Kolloquium

Thema:
Von Pyritz nach Polynesien. Migrationsgeschichte zwischen familiärer Kettenwanderung und transkontinentaler Diasporabildung.
Referent/-in:
Prof. Dr. Reinhard Wendt
Adresse:
FernUniversität Hagen Neubau KSW, Universitätsstraße 33 Gebäudeteil B, Raum B 0.025
Termin:
04.12.2012

Von Pyritz nach Polynesien. Migrationsgeschichte zwischen familiärer Kettenwanderung und transkontinentaler Diasporabildung

Die Migrationsgeschichte, um die es in diesem Kolloquiumsvortrag gehen soll, beginnt mit dem Müllersohn und Bäckergesellen August Sanft aus Pyritz in Pommern, der Mitte des 19. Jahrhunderts Deutschland verließ. Über die Goldfelder Kaliforniens und Queenslands erreichte er um 1860 die Tonga-Inseln, gelockt von der Aussicht, im boomenden Geschäft mit dem Kokosnussprodukt Kopra mehr finanziellen Erfolg zu haben als im ungewissen Schürfen nach Nuggets. Seine Hoffnungen erfüllten sich. Er kehrte als steinreicher Mann in seine Heimatstadt Pyritz zurück. Schon von den Inseln hatte er in Briefen von den guten Verdienstmöglichkeiten berichtet, die sich in der Südsee boten. Nun konnte er noch anschaulicher und eindrücklicher davon erzählen.

Insgesamt ließen sich nach und nach über zwei bis drei Jahrzehnte 18 Personen ermuntern, wie er und dann seine Nachfolger ihr Glück auf der anderen Seite des Erdballs zu suchen. Es handelte sich um 16 Männer und zwei Frauen, fast alle aus Pyritz und fast alle Verwandte von August Sanft. Von den Männern kehrten nur zwei nach Deutschland zurück, die anderen heirateten Tonganerinnen. Aus der Handvoll Menschen, die einst aus Pyritz nach Polynesien gekommen war, wurde schnell eine große Gruppe, die heute auf viele Tausend Köpfe angewachsen ist. Eine Reihe von Nachfahren lebt weiterhin auf Tonga, ganz wenige kehrten nach Deutschland zurück, etliche siedelten auf anderen pazifischen Inseln und nach Australien über, viele ließen sich in Neuseeland und den USA nieder. Familiäre Kettenwanderung machte aus der kleinen Pyritzer Kerngruppe eine globale Diasporagemeinschaft, die sich von einem Ort aus zerstreute, sich über die Generationen in eine Reihe von Residenzgesellschaften zu integrieren suchte, verschiedenste kulturelle Merkmale annahm, aber auch überlieferte Traditionen pflegte, untereinander Kontakt hielt und den Rückbezug nach Pyritz und Deutschland wahrte.

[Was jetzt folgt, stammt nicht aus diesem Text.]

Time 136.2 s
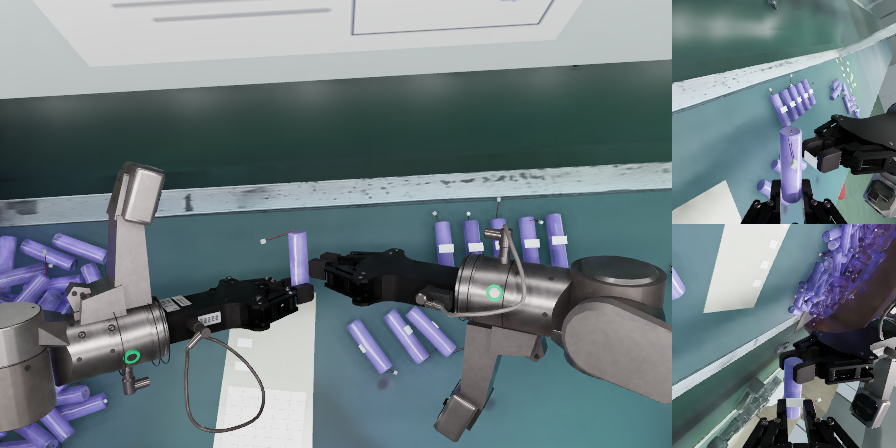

An meinem Ausgangssample und ihren Nachfahren interessiert mich Ausgestaltung und Wandel ihres transnationalen und –kulturellen Lebens in einem nahezu globalen Raum, das ich in biografiegeschichtlicher Herangehensweise vor allem mit den Konzepten „Diaspora“, „Gedächtnis“ und „Erinnerung“ zu erfassen, zu beschreiben und zu interpretieren suche. Ziel ist es, Identitätskonstruktionen nachzuvollziehen sowie Selbstbilder und Fremdwahrnehmungen sichtbar zu machen. Auf ihrer Reise durch Raum und Zeit wurde die Gruppe nach und nach als etwas Eigenständiges wahrnehmbar, war bedingt deutsch, tonganisch oder neuseeländisch, war alles, aber keines ganz, ohne darin selbst ein Defizit zu sehen.

In dem Vortrag möchte ich zunächst mein Ausgangssample beschreiben und dann die Kettenwanderung und den Umschlag zur Diasporabildung veranschaulichen. Lediglich zur Diskussion stellen kann ich meine Überlegungen und Erkenntnisse zu den hybriden Lebensentwürfen und –situationen zwischen Ländern und Kulturen, die sich schon mit einigen der ersten Zuwanderer aus Pyritz, vor allem aber mit ihren Nachfahren entwickelten. Einblick geben möchte ich im Vortrag auch in meine Quellen, die aus vielen Tausenden Kopien und Fotos archivalischer Unterlagen und privaten Alben sowie aus umfangreichen Tonaufzeichnungen bestehen und mit deren intensiverer Auswertung ich gerade erst begonnen habe.